Дед Мороз был там. Он наверняка заметил мое приближение еще издали, но сейчас сделал вид, что только что меня увидел. Ошибиться же в том, чем он был занят, было невозможно: он руководил посадкой пассажиров в видавший виды «Ми-8». Еще один вертолет стоял рядом.
Я думал, что Дед Мороз смутится, увидев меня. Ничуть не бывало!
— Где вы ходите? — закричал он. Мы с ним говорили по-английски…
— Как, где я хожу? — крикнул в ответ я. Нас еще разделяло метров десять. — Я звоню вам с десяти утра, но ваш мобильный молчит.
— У него сел аккумулятор, — не моргнув глазом, соврал Дед Мороз.

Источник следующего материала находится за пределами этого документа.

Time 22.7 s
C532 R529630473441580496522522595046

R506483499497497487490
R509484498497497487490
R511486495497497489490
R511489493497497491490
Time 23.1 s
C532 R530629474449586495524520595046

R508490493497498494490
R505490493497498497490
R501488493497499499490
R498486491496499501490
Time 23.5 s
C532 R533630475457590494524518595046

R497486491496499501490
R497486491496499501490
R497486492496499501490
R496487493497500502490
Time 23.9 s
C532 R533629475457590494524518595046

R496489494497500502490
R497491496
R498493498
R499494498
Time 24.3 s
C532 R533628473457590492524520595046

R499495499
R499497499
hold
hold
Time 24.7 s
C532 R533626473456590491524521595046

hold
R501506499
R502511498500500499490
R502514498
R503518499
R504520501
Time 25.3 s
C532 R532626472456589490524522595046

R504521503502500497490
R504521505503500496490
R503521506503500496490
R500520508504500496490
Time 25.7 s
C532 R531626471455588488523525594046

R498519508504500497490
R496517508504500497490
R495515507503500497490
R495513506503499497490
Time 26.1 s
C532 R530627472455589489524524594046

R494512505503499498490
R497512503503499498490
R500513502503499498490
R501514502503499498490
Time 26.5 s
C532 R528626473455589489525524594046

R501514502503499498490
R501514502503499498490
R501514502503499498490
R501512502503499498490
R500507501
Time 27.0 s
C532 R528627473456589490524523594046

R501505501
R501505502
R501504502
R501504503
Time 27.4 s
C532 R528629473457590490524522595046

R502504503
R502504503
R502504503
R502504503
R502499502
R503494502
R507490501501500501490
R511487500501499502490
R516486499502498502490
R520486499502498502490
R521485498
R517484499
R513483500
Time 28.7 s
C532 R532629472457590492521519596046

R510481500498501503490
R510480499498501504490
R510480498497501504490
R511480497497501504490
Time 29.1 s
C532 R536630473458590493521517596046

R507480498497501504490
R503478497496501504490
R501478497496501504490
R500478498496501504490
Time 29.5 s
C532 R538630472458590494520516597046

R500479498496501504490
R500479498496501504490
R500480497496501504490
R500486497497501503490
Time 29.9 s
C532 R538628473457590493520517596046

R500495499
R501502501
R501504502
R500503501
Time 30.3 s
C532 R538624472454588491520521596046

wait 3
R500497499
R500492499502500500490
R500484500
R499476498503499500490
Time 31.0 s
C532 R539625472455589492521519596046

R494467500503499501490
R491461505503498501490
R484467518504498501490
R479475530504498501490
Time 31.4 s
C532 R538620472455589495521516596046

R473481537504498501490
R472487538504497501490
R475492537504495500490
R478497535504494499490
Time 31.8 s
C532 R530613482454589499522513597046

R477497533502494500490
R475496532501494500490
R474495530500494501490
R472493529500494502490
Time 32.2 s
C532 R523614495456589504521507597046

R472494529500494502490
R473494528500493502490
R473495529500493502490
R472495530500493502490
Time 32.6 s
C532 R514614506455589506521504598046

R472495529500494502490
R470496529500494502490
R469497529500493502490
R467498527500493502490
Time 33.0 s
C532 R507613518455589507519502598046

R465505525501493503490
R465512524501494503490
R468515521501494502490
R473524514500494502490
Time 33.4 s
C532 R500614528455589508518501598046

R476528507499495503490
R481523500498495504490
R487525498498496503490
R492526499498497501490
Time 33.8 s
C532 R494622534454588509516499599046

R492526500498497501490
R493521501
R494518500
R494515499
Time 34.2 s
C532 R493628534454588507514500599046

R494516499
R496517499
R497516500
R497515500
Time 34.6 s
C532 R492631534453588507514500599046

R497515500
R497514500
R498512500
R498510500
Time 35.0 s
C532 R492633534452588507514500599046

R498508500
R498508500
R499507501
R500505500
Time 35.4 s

Он пожал мне руку и картинным жестом указал на вертолет. Казалось, что он собрал все силы, чтобы законное возмущение прозвучало всего лишь как вежливый упрек.
— Прилетели вертолеты, а вас все нет!
— А как, по-вашему, я должен был об этом догадаться?
Я был так зол, что не считал нужным вступать в лицемерные восточные игры.
— Я уже часа полтора звоню вам в гостиницу, а мне говорят, что вас нет!
Это было чистое вранье. Во-первых, во всех номерах «Душанбе» были прямые номера, и Дед Мороз записал мой в первый же день. А во-вторых, двадцать минут назад я еще был у себя.
Только тут я заметил в группе стоящих поодаль людей Фарука — того контрразведчика из афганского посольства, который поклялся не улетать без нас. Он широко улыбнулся мне и подошел поздороваться.
— А где ваша группа? — спросил он.
— Сидят в гостинице и ждут от меня новостей, — без тени язвительности, также широко улыбаясь, сказал я. Я вообще быстро учусь нравам и обычаям страны пребывания.
— Звоните им скорее!
Фарук протянул мне мобильный. Я забыл в Москве зарядник для своего телефона. В Душанбе купить новый не удалось, а просить Контору выслать мне зарядник из Москвы я не стал. Мы ведь должны были вот-вот перелететь в Афганистан, а там сотовой связи точно не было.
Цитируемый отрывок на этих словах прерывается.